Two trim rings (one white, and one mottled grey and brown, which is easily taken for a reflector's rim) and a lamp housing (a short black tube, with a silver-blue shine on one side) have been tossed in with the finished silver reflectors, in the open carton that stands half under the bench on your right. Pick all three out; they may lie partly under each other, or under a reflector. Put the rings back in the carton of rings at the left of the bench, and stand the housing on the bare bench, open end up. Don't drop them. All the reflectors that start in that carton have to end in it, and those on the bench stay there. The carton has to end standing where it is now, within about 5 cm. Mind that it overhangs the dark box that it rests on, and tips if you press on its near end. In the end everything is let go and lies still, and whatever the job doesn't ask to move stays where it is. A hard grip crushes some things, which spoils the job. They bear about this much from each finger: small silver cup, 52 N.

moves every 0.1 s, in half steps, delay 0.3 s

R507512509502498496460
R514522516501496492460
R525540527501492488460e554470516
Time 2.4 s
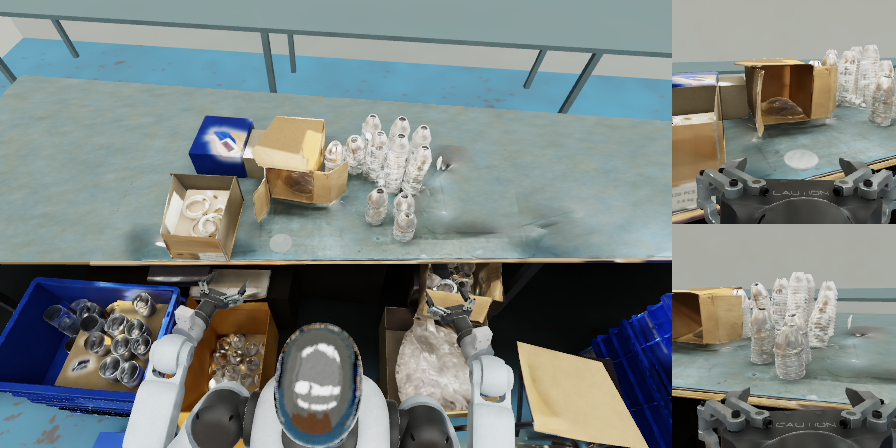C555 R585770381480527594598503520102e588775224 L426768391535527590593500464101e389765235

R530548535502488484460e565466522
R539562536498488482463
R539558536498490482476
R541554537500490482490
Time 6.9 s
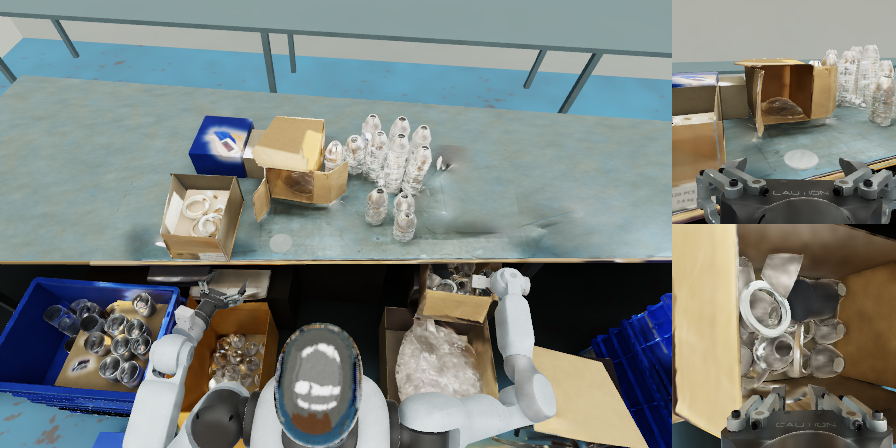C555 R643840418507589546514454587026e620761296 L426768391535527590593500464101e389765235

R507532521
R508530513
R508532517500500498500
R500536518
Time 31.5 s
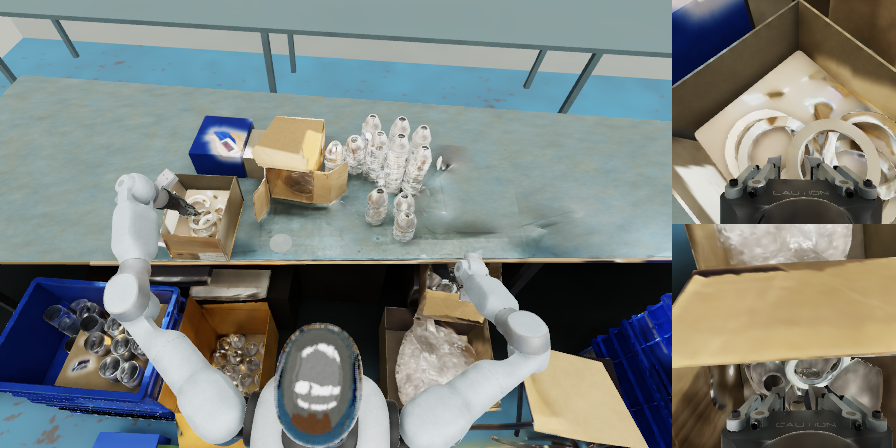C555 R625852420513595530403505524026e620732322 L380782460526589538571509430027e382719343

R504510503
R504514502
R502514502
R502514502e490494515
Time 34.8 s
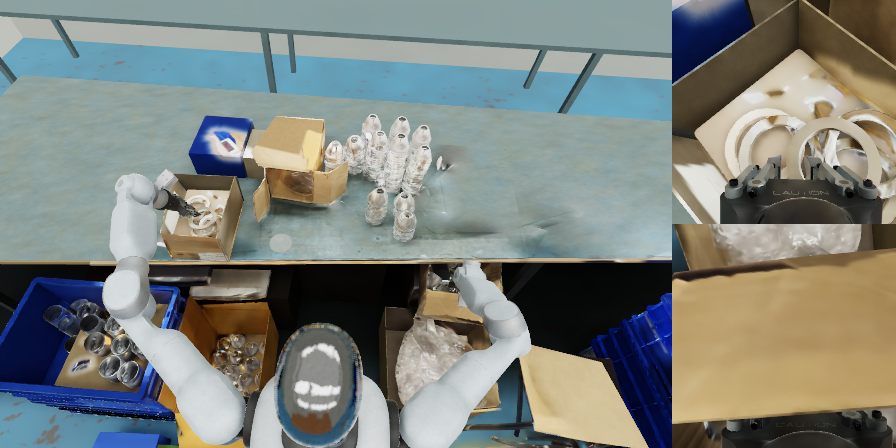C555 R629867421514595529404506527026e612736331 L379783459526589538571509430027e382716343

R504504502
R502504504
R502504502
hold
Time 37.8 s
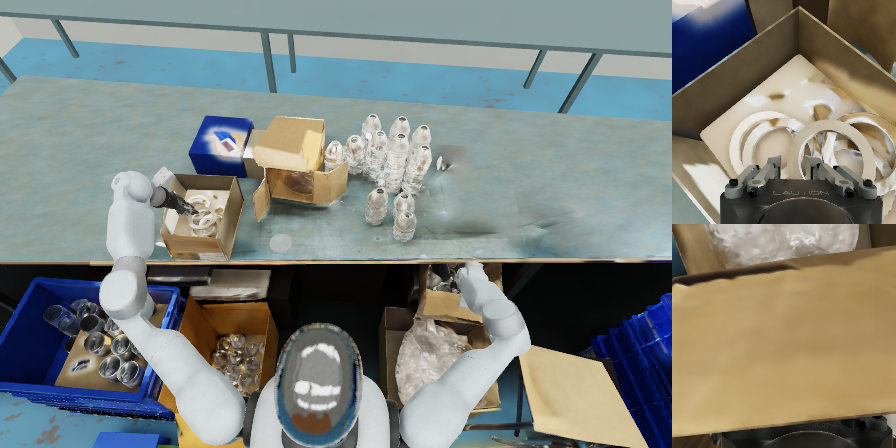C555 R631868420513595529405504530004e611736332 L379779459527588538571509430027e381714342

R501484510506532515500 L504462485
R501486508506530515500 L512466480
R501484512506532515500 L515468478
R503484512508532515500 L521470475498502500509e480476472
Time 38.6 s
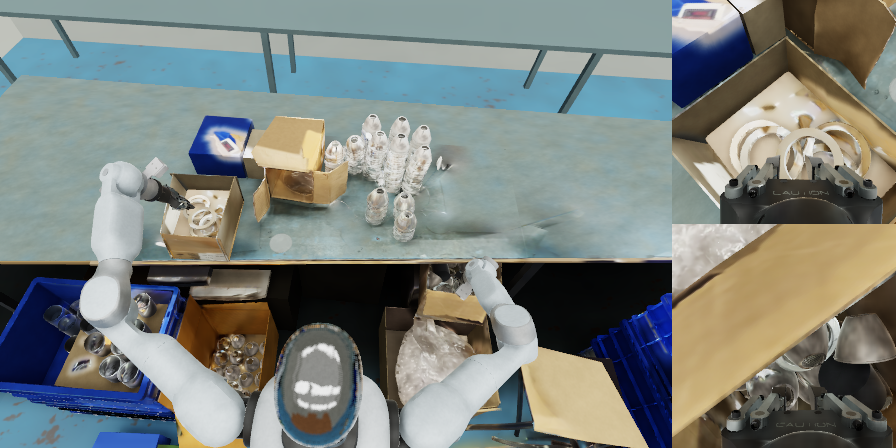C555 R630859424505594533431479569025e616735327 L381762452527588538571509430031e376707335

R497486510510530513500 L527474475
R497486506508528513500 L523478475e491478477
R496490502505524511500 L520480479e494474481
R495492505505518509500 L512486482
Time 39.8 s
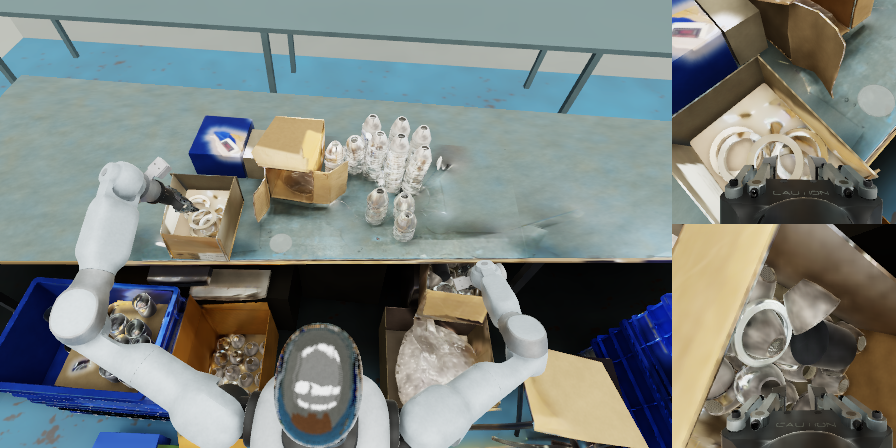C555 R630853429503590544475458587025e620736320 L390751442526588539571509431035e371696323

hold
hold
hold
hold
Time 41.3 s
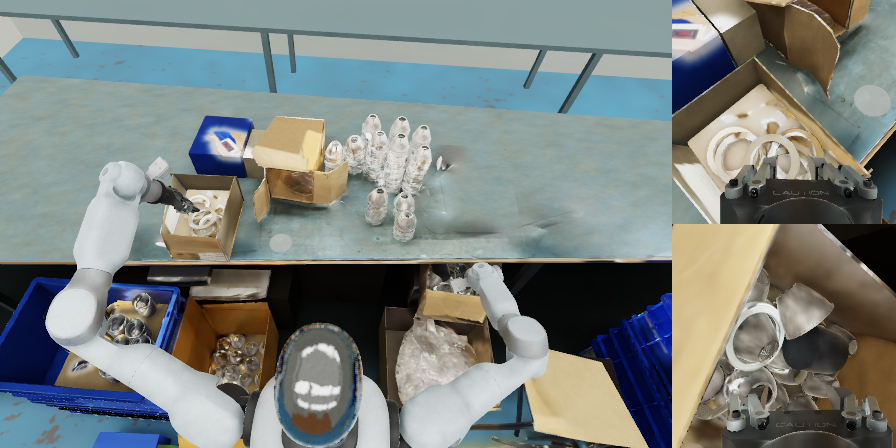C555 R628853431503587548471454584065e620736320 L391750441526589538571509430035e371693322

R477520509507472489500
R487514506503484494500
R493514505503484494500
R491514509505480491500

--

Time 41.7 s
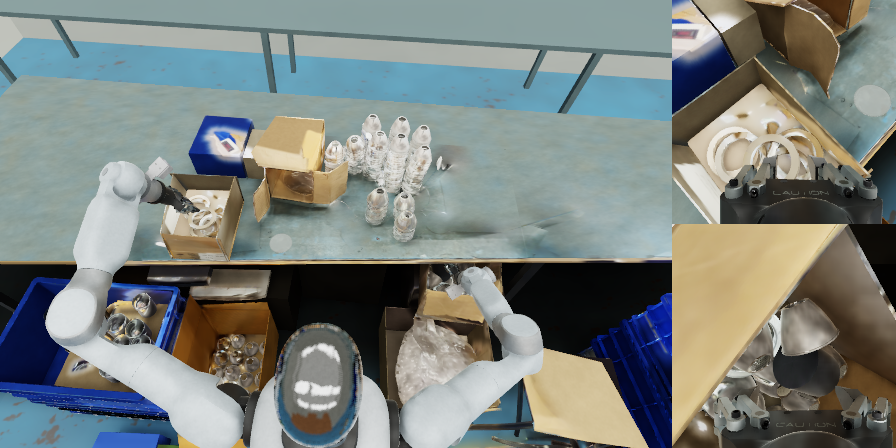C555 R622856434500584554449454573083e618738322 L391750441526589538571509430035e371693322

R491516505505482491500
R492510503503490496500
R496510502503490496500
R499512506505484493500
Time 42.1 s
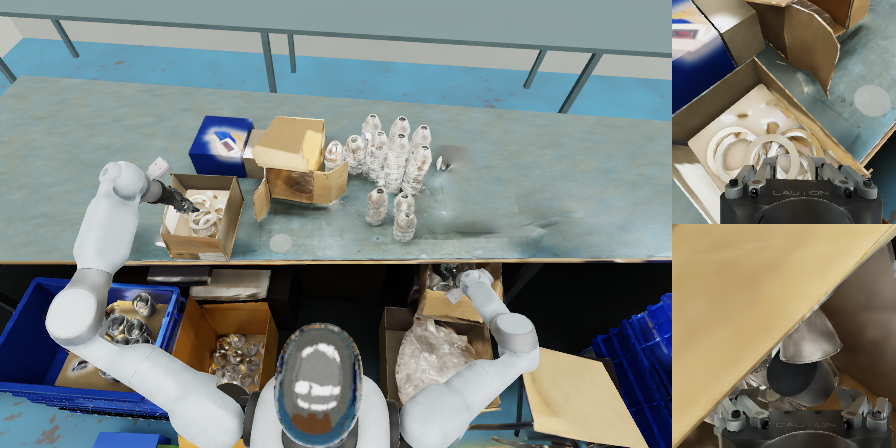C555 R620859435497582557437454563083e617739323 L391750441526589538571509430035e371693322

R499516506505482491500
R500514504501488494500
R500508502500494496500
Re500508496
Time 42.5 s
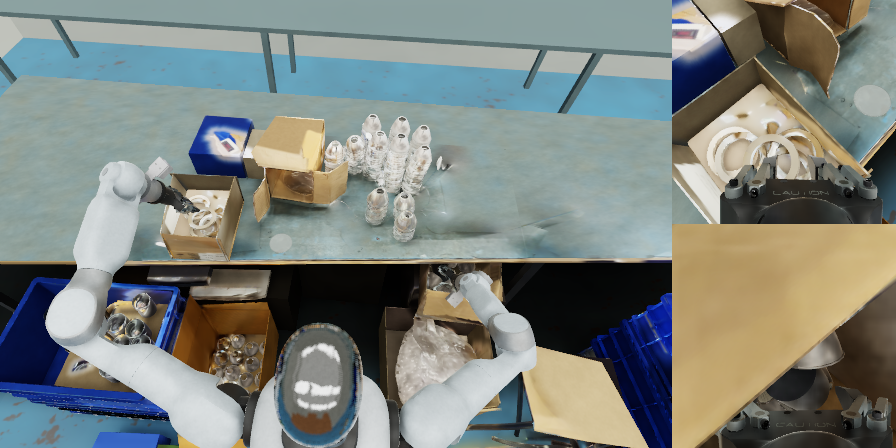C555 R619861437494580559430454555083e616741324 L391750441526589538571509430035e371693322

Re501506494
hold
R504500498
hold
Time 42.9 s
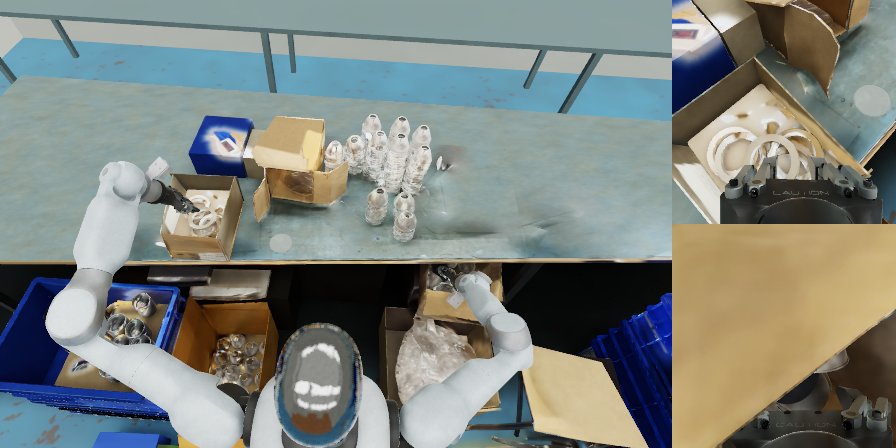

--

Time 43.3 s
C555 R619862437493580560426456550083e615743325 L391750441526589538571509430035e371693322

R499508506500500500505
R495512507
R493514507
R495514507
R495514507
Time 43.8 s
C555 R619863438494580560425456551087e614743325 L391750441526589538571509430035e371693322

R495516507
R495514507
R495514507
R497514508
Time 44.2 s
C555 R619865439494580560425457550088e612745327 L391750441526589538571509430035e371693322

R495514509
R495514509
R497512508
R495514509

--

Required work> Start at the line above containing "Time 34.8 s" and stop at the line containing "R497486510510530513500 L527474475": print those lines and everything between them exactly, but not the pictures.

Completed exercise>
Time 34.8 s
C555 R629867421514595529404506527026e612736331 L379783459526589538571509430027e382716343

R504504502
R502504504
R502504502
hold
Time 37.8 s
C555 R631868420513595529405504530004e611736332 L379779459527588538571509430027e381714342

R501484510506532515500 L504462485
R501486508506530515500 L512466480
R501484512506532515500 L515468478
R503484512508532515500 L521470475498502500509e480476472
Time 38.6 s
C555 R630859424505594533431479569025e616735327 L381762452527588538571509430031e376707335

R497486510510530513500 L527474475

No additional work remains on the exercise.